Chichikov no se fijaba en nadie, y ni aun siquiera se fijó en muchos funcionarios delgaditos
que iban apoyándose en bastoncitos, los cuales regresaban probablemente a su casa, después de
haber dado un paseo por la ciudad. De cuando en cuando llegaban hasta él algunas
exclamaciones, al parecer femeninas: «¡Mientes, borracho! ¡Jamás le he permitido semejante
grosería!» o «¡No me pegues, infame! ¡Vete a la comisaría y allí te demostraré!...»
En una palabra: expresiones que abrasan de pronto a un joven de veinte años que regresa
ensimismado del teatro y en cuya imaginación hay una calle española, la noche, una hermosa
figura de mujer de cabellos rizados y una guitarra. ¿Qué no estará soñando? Está en el cielo y le
ha hecho una visita a Schiller, cuando, de pronto, oye como un trueno palabras horrendas, y ve
que está en la Tierra, v hasta en la plaza del Heno, junto a una taberna y de nuevo se desliza ante
él la vida cotidiana.
Por fin, después de un buen salto, el coche se hundió como en un hoyo al traspasar la verja de
la posada, siendo recibido Chichikov por Petrushka, que sostenía con una mano los faldones de su
traje, pues no le gustaba que se la abriesen, y con la otra ayudó a su señor a apearse del coche.
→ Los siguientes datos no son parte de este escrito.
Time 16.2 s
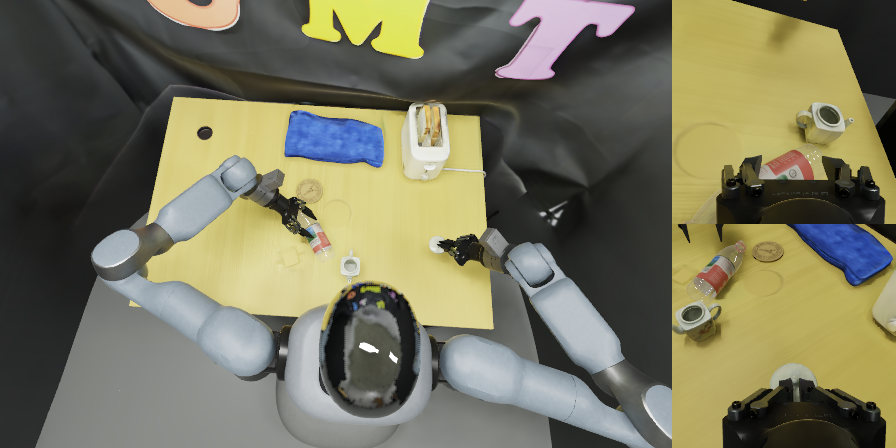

También acudió el mozo con una vela en la mano y una servilleta en el hombro. No se sabe si
Petrushka se alegró con la llegada de su señor; pero lo cierto es que Selifán y éste se hicieron una
seña, tras la cual su severa expresión habitual pareció suavizarse algo en aquel momento.
-Ha estado usted mucho tiempo fuera -dijo el mozo, alumbrando la escalera.
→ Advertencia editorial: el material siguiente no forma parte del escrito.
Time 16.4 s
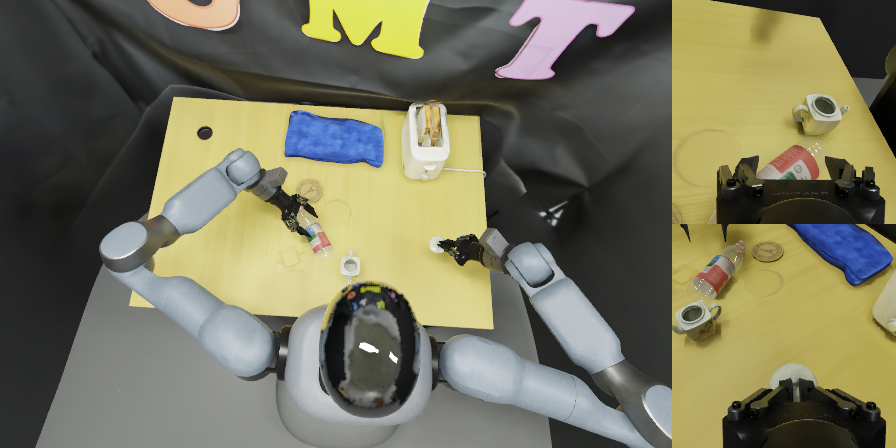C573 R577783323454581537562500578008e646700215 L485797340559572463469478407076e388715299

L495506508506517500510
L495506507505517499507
-Sí -dijo Chichikov al llegar a la escalera-. Y tú, ¿qué tal estás?
-Bien, gracias a Dios -contestó el mozo inclinándose-. Ayer vino un teniente; ocupa el número
dieciséis.
-¿Un teniente?
-No sabemos quién es; viene de Riazán; trae caballos bayos.
-Bueno, bueno; sigue portándote bien -dijo Chichikov, y entró en su habitación.
Al atravesar el vestíbulo, olfateó y le dijo a Petrushka:
-Por lo menos, has podido abrir las ventanas.
-Ya las tuve abiertas -dijo Petrushka; pero era mentira,
Por lo demás, el señor también sabía que era mentira; pero no tenía gana de discutir.
Después de aquel viaje, Chichikov se sentía muy cansado. Pidió una cena muy ligera, que
consistió sólo en un lechoncito; inmediatamente se desnudó, y, una vez en la cama se durmió
profundamente, con ese sueño con que duermen los seres dichosos que no conocen enfermedades,
ni poseen capacidades intelectuales demasiado grandes.